How Does Instinct Define Art?
and how does this question apply to fashion
After a long and blurry weekend, I woke up with a note in my phone as a lead for this article saying: How does instinct define art?
I guess between Art Basel and a wine festival, an interesting thought came to life, but to be honest, I have no fucking clue what my point was when I wrote that. Cheers to the teenage years, I guess. But I must admit, it is a good question to reflect on.
If last week I talked about Impressionism and I visited Musée d'Orsay, this weekend I’ve jumped into the middle of the most important contemporary art exhibition in the world. And the difference is huge.
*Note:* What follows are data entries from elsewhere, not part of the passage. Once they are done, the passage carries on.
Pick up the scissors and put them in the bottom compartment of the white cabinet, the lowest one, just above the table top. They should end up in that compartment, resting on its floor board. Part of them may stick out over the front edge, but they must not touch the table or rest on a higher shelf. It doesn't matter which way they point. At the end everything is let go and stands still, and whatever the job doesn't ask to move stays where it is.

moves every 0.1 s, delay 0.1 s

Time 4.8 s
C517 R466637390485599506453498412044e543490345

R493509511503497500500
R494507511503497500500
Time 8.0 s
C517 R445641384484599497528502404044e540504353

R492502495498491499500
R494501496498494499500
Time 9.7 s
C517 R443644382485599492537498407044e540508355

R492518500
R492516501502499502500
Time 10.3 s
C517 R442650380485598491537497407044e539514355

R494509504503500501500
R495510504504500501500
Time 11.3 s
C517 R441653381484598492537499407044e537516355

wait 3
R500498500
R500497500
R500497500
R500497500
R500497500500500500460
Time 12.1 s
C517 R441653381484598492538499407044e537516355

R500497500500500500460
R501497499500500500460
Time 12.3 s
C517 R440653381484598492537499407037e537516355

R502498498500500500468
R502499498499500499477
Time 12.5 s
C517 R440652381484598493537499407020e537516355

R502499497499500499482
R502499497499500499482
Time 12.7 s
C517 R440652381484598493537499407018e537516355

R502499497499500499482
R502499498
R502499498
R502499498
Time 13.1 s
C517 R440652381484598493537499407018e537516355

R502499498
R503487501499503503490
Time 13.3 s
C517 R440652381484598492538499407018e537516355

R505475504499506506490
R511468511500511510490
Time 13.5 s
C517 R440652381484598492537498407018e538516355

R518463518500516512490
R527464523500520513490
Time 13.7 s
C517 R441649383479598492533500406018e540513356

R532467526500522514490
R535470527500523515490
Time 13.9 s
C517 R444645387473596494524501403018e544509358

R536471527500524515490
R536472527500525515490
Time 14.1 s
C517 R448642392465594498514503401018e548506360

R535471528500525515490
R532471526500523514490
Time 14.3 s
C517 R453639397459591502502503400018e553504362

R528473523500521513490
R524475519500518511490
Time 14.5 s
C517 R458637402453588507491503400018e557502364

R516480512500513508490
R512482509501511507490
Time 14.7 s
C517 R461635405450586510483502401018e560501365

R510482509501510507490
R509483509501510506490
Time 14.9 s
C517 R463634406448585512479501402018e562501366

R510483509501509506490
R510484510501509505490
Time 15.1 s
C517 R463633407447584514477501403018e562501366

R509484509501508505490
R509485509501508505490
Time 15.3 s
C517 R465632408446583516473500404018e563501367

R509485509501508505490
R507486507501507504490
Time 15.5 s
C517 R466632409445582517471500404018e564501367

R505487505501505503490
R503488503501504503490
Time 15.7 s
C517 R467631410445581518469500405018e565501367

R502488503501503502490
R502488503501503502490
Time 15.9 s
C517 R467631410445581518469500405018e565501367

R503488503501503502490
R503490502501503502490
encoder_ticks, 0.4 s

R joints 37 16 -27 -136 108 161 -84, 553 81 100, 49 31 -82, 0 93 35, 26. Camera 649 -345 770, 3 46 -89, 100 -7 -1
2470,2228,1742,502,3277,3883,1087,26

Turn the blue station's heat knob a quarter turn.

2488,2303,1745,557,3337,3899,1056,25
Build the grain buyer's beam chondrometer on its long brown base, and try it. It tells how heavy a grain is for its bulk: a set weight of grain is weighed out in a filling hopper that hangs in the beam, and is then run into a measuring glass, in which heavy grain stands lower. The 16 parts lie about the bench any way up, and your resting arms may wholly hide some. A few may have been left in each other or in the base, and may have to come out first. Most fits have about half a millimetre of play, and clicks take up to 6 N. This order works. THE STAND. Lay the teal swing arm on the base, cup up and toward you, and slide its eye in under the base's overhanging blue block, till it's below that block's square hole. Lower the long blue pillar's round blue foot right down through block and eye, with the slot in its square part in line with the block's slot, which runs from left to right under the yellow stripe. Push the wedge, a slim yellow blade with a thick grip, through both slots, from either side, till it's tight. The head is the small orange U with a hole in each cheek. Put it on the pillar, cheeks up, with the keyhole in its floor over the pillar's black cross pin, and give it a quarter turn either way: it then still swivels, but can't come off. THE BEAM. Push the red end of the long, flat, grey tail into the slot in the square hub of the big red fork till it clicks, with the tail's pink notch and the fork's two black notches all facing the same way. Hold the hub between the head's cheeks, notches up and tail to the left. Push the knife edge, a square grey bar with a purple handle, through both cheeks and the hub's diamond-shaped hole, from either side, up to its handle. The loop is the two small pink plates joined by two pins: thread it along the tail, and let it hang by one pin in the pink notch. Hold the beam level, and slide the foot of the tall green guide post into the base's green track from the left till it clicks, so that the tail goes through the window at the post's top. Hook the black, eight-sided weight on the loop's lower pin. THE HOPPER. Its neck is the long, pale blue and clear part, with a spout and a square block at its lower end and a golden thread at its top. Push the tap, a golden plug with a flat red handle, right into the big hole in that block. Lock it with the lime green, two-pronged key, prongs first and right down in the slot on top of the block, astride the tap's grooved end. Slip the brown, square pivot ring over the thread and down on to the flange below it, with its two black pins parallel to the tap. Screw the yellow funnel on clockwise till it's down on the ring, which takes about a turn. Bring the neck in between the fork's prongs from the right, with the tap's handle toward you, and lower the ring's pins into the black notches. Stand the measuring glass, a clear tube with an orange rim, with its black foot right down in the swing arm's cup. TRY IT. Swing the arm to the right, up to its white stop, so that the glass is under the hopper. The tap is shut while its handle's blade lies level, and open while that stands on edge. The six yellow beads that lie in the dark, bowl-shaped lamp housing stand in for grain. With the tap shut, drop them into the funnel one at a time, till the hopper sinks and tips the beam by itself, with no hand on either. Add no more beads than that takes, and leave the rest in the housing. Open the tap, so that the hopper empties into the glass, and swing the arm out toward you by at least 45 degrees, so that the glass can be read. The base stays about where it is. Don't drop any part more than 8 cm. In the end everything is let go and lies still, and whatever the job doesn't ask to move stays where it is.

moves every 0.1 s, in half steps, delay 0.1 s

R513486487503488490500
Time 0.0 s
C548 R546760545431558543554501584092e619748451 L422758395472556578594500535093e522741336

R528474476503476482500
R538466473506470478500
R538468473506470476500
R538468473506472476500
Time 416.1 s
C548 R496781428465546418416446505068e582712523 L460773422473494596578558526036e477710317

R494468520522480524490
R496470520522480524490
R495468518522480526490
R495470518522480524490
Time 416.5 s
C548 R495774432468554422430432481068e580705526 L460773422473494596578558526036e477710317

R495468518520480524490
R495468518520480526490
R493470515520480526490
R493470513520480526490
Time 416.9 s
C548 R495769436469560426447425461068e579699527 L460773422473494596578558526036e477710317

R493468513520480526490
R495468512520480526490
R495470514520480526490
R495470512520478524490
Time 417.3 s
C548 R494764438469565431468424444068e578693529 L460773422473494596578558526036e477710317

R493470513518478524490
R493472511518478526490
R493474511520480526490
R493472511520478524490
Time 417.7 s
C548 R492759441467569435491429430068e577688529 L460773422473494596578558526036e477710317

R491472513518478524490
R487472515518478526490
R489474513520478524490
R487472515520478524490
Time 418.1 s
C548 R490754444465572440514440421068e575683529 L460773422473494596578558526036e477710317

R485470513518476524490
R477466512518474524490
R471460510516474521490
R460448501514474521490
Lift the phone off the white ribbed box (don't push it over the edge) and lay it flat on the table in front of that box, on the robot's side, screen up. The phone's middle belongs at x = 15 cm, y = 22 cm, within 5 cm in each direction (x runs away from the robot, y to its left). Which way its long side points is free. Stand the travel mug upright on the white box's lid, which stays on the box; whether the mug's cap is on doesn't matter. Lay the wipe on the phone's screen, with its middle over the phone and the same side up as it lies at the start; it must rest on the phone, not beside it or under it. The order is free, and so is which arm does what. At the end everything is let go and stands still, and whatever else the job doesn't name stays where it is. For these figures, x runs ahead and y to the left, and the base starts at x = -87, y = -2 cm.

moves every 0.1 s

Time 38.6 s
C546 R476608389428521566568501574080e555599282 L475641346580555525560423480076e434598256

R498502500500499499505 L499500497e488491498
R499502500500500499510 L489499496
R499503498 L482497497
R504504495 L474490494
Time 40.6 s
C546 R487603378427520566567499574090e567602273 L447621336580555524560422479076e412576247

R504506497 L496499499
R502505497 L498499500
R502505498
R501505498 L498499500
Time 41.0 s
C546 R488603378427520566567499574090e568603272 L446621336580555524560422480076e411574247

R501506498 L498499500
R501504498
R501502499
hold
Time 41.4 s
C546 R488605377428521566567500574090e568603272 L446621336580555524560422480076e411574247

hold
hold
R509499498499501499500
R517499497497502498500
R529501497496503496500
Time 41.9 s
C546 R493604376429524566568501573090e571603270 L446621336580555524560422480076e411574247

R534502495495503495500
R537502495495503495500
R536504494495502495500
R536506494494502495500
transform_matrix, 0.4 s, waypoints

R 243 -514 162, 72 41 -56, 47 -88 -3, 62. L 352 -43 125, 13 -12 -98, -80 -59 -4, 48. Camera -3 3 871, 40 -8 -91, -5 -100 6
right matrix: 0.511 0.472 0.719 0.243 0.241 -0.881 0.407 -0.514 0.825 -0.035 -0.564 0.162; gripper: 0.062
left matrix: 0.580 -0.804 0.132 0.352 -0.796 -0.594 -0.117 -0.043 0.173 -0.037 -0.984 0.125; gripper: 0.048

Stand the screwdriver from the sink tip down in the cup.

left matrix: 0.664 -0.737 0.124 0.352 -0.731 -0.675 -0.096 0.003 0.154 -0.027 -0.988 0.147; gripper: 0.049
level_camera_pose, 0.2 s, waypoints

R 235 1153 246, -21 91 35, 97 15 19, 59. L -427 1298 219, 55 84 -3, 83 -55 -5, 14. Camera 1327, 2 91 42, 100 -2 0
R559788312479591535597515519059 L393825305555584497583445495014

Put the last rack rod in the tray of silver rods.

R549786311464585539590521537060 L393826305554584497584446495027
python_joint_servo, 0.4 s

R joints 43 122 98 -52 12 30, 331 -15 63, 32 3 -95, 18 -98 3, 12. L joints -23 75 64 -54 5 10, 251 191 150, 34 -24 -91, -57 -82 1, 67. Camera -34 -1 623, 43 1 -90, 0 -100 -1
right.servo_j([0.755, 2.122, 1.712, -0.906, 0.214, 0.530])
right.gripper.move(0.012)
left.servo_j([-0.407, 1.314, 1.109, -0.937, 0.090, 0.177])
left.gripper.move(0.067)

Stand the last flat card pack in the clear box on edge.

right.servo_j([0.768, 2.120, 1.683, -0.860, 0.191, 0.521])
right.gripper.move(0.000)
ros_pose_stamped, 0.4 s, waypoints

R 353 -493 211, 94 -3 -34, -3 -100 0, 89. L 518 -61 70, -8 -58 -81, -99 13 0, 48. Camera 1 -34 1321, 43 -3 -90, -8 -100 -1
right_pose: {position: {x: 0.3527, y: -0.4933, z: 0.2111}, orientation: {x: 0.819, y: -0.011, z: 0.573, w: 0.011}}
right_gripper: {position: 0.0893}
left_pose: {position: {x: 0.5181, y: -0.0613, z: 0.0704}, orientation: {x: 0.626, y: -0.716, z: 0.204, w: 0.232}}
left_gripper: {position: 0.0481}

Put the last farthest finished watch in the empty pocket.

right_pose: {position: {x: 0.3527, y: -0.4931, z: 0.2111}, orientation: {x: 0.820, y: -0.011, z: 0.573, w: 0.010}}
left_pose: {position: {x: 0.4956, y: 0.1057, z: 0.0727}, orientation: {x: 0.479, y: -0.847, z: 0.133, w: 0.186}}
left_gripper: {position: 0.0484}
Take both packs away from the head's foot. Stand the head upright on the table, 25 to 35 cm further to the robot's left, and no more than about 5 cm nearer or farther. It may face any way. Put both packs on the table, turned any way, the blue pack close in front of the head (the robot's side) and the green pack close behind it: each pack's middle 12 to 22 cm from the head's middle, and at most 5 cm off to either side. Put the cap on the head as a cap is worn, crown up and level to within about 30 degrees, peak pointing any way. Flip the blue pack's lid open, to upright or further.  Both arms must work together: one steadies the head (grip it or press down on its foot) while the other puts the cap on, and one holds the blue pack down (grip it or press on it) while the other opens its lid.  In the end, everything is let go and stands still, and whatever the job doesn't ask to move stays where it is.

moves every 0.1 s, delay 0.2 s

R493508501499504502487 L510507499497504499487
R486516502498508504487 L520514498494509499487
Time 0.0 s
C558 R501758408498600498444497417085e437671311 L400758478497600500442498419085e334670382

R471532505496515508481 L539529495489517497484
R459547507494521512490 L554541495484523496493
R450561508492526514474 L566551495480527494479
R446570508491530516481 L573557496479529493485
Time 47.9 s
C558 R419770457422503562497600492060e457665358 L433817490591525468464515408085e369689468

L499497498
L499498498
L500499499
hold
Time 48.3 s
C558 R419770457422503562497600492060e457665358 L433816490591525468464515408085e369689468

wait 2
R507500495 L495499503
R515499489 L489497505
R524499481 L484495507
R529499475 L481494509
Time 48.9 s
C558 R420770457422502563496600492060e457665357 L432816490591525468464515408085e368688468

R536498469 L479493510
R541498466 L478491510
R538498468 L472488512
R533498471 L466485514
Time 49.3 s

Well, first, because at Basel you meet a lot of buyers, collectors, and of course the most important galleries in the world, so your art dose is served with a side of business. And second, the art itself. Instead of Da Vinci's Last Supper, there was Ai WeiWei's LEGO version, Last Supper in Green (2022), an incredible masterpiece that takes shape through distance. Louis Vuitton's collaboration with Murakami couldn't miss in such a prestigious and colorful place, and around were sprinkled also a few iconic pieces from Andy Warhol, Basquiat, Magritte, Schiele, and of course Picasso, but they were not stealing the show from the contemporary art and installations.
So coming to the question How does instinct define art? It is a fairly relevant one in the contemporary art scene, and it traces back to our dear Impressionists. Because it was during the 19th century, when artists broke from the control of the academies and state commissions, that they started selling through art dealers.
If we think about it, art has always been an act of instinct. It often becomes a reflection of the artist's emotion or whatever is relevant to them at the moment. Ever since Impressionism, artists have been painting feelings rather than reality. Whether the subject is personal or political, the filter remains the artist's own perspective. Traditional art was born from mastery, precision, and imitation of reality. Contemporary art, on the other hand, starts from concept, a feeling, an instinct that becomes the invisible hand guiding how it takes form. It is not about depicting life, but distilling its essence.
As much as we like to believe art remains sacred, the market dictates what is seen, valued, and ultimately remembered. Every artist now dances between two instincts: the inner one that urges them to create something real, and the outer one that tells them what to sell. A great example is Yayoi Kusama. For decades, her obsessive, polka-dot-filled world was dismissed by the commercial art scene because it was too personal, too strange, too hard to sell. Yet she kept creating, guided purely by instinct. Decades later, the market finally caught up, and today she’s one of the most celebrated and profitable living artists. Her story proves that art led by instinct often precedes its own understanding. Another example is Banksy, whose work remains both approved and disapproved by the same system he critiques, a paradox that perfectly illustrates the ongoing tension between artistic meaning and market validation.
And what I love most about the question is how it can extend to fashion. Does instinct define fashion? The answer is absolutely yes. This unspoken language of how we dress, or in my case, how we design, reflects our moods or can express a statement toward a change we would like to make. If you look at the shows, you can tell how hard it is from season to season for designers to maintain the balance between a sellable product and the byproduct of the concept that inspired the collection. Margiela, Vivienne Westwood, Rick Owens, Pucci, they created for the sake of creation, breaking the boundaries of what a garment should look like and its functionality. Whereas Hermès, Vuitton, Gucci, they serve functional, high-quality products. Their goal is for your shoe to fit, your bag to have enough space, and yet they brought that to the rank of art. As of now, a Birkin is officially considered an investment. Yet the first group I mentioned reached commercial success on the same path Banksy did, by being their undeniable artistic selves, and so everyone buys their products because it makes them feel part of the artists’ inner circle.